That’s not what’s happening in our universe. The matter isn’t expanding away from a center point. Space, the carrier, the “fabric” of our universe, is expanding and taking the matter with it.

One way to visualize this is to take a rubber band and poke thumbtacks into it, equal distance apart, all around it. The rubber band represents the fabric of the universe, and the thumbtacks represent galaxies. You can stretch the band in any direction, and all of the tacks will move away from each other equally.

The carrier, the rubber band, is expanding, and the dots are moving with it. The same thing will happen no matter where you pull on the rubber band, so no point can be clearly identified as the center of your rubber band universe. The tacks, however, are not changing in size. In the rubber band model, the tacks are galaxies, which are bound and contained by gravity (or maybe dark matter), and thus not expanding internally with space.
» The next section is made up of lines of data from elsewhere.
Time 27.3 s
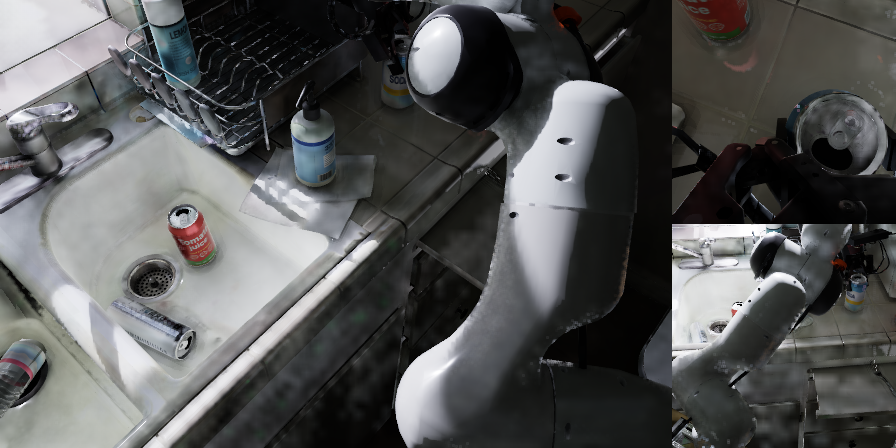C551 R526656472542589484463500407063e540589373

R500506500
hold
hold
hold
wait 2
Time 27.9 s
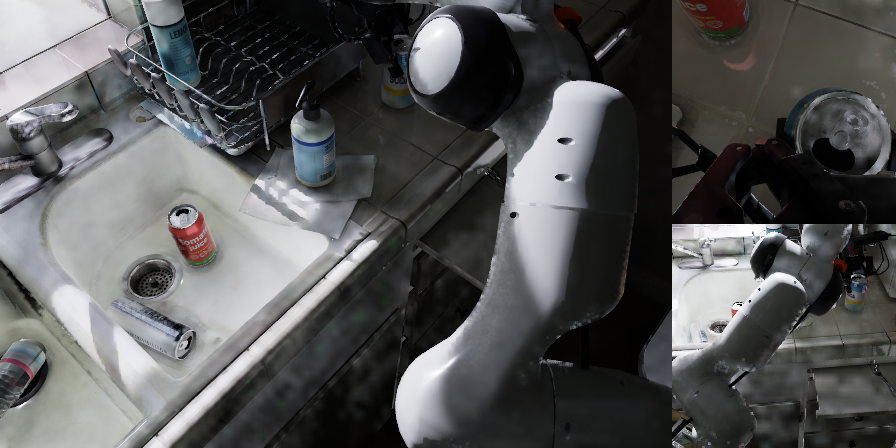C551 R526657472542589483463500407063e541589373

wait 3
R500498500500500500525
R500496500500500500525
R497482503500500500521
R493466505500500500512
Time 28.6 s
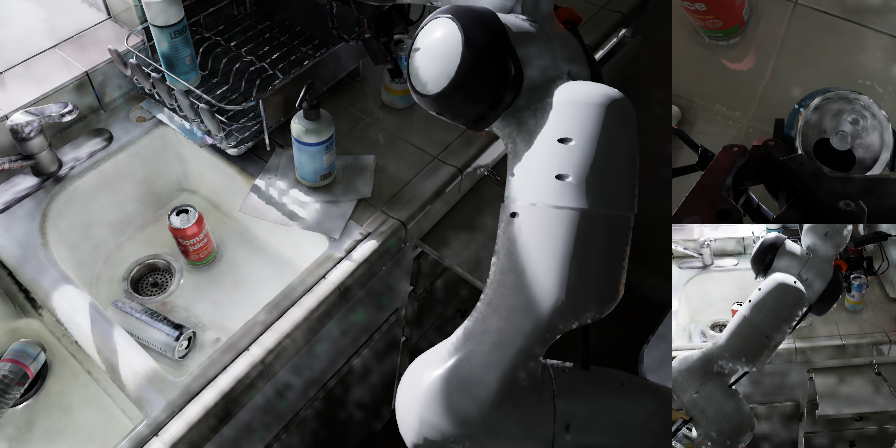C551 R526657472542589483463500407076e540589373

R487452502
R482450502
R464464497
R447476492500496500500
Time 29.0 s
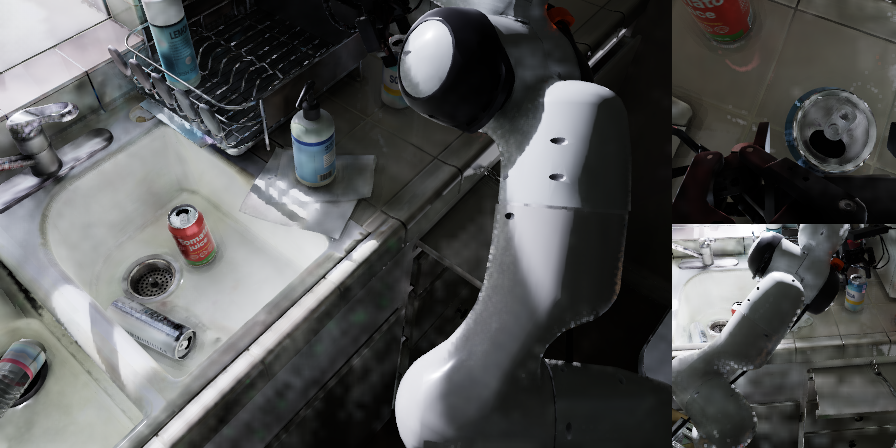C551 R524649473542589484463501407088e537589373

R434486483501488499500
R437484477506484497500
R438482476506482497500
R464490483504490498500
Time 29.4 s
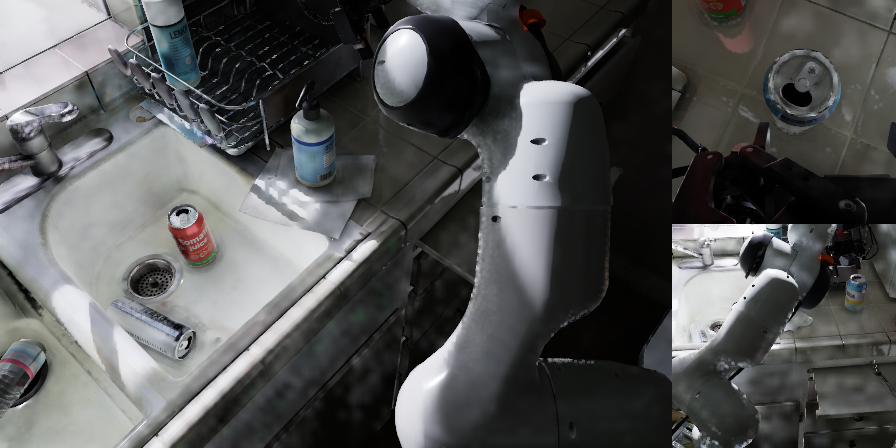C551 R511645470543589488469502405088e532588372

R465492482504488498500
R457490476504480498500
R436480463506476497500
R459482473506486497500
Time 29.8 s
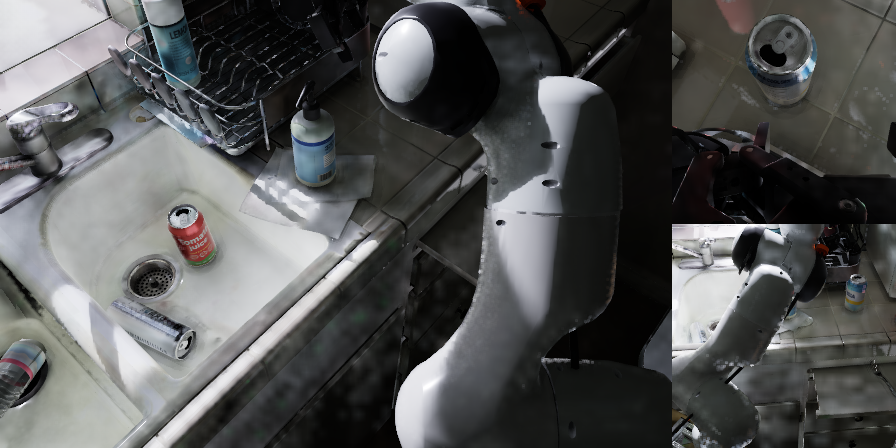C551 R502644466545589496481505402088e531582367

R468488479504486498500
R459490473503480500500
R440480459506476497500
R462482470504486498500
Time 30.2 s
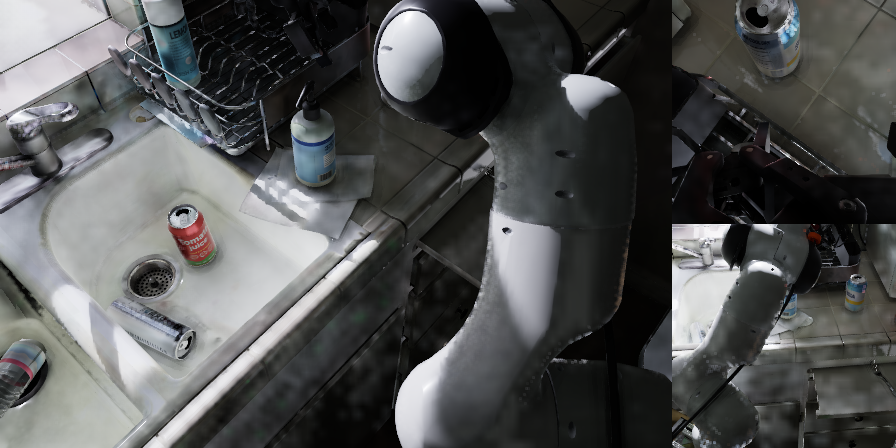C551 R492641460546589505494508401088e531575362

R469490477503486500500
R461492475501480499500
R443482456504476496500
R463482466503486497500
The objects aren’t moving relative to a center. Space is expanding. Just as the thumb tack does not change spots on the rubber band, the distant galaxies don’t change spots in the fabric of space. The light from those galaxies, however, can still only travel at 186,000 miles per second. Any light from galaxies that were outside of our viewing range 13.8 billion years ago will never reach us. In fact, if the rate of expansion of space keeps increasing, earth bound observers will gradually be able to see a smaller and smaller portion of the universe.

Galaxies are moving relative to each other, but not as the primary method of expansion. It’s more difficult to wrap one’s head around this in three dimensions, and this example is quite simplified, but it’s about as representative as we can get without a lot of math that I don’t have in my head.

Back to your regularly scheduled negative news.